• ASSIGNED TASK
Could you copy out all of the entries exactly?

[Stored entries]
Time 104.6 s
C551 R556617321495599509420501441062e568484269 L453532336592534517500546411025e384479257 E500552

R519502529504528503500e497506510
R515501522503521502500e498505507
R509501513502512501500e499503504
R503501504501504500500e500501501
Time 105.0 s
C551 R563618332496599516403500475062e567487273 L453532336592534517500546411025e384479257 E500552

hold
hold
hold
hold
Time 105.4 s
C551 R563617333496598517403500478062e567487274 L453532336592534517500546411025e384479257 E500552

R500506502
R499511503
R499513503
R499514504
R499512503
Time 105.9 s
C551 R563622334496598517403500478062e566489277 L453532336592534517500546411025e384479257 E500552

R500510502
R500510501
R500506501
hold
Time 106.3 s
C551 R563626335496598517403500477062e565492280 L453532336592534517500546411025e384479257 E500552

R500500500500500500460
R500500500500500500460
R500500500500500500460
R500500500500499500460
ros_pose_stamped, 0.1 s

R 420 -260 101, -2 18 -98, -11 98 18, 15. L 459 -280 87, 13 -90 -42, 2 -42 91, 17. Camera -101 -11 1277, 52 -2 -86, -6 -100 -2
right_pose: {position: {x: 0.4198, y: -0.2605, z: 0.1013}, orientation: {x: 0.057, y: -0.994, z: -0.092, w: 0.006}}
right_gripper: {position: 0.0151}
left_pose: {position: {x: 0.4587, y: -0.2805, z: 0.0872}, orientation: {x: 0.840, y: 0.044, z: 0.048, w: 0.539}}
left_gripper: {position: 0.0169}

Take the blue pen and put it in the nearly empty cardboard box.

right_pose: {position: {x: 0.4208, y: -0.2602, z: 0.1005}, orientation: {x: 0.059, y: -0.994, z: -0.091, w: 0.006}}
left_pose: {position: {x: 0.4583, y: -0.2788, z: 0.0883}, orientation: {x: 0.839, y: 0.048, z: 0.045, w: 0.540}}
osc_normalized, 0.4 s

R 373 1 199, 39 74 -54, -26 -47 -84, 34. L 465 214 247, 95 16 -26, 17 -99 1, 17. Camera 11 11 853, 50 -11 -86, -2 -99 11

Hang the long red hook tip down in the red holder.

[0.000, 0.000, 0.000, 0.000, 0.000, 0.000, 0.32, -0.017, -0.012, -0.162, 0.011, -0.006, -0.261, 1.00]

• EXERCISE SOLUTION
Time 104.6 s
C551 R556617321495599509420501441062e568484269 L453532336592534517500546411025e384479257 E500552

R519502529504528503500e497506510
R515501522503521502500e498505507
R509501513502512501500e499503504
R503501504501504500500e500501501
Time 105.0 s
C551 R563618332496599516403500475062e567487273 L453532336592534517500546411025e384479257 E500552

hold
hold
hold
hold
Time 105.4 s
C551 R563617333496598517403500478062e567487274 L453532336592534517500546411025e384479257 E500552

R500506502
R499511503
R499513503
R499514504
R499512503
Time 105.9 s
C551 R563622334496598517403500478062e566489277 L453532336592534517500546411025e384479257 E500552

R500510502
R500510501
R500506501
hold
Time 106.3 s
C551 R563626335496598517403500477062e565492280 L453532336592534517500546411025e384479257 E500552

R500500500500500500460
R500500500500500500460
R500500500500500500460
R500500500500499500460
ros_pose_stamped, 0.1 s

R 420 -260 101, -2 18 -98, -11 98 18, 15. L 459 -280 87, 13 -90 -42, 2 -42 91, 17. Camera -101 -11 1277, 52 -2 -86, -6 -100 -2
right_pose: {position: {x: 0.4198, y: -0.2605, z: 0.1013}, orientation: {x: 0.057, y: -0.994, z: -0.092, w: 0.006}}
right_gripper: {position: 0.0151}
left_pose: {position: {x: 0.4587, y: -0.2805, z: 0.0872}, orientation: {x: 0.840, y: 0.044, z: 0.048, w: 0.539}}
left_gripper: {position: 0.0169}

Take the blue pen and put it in the nearly empty cardboard box.

right_pose: {position: {x: 0.4208, y: -0.2602, z: 0.1005}, orientation: {x: 0.059, y: -0.994, z: -0.091, w: 0.006}}
left_pose: {position: {x: 0.4583, y: -0.2788, z: 0.0883}, orientation: {x: 0.839, y: 0.048, z: 0.045, w: 0.540}}
osc_normalized, 0.4 s

R 373 1 199, 39 74 -54, -26 -47 -84, 34. L 465 214 247, 95 16 -26, 17 -99 1, 17. Camera 11 11 853, 50 -11 -86, -2 -99 11

Hang the long red hook tip down in the red holder.

[0.000, 0.000, 0.000, 0.000, 0.000, 0.000, 0.32, -0.017, -0.012, -0.162, 0.011, -0.006, -0.261, 1.00]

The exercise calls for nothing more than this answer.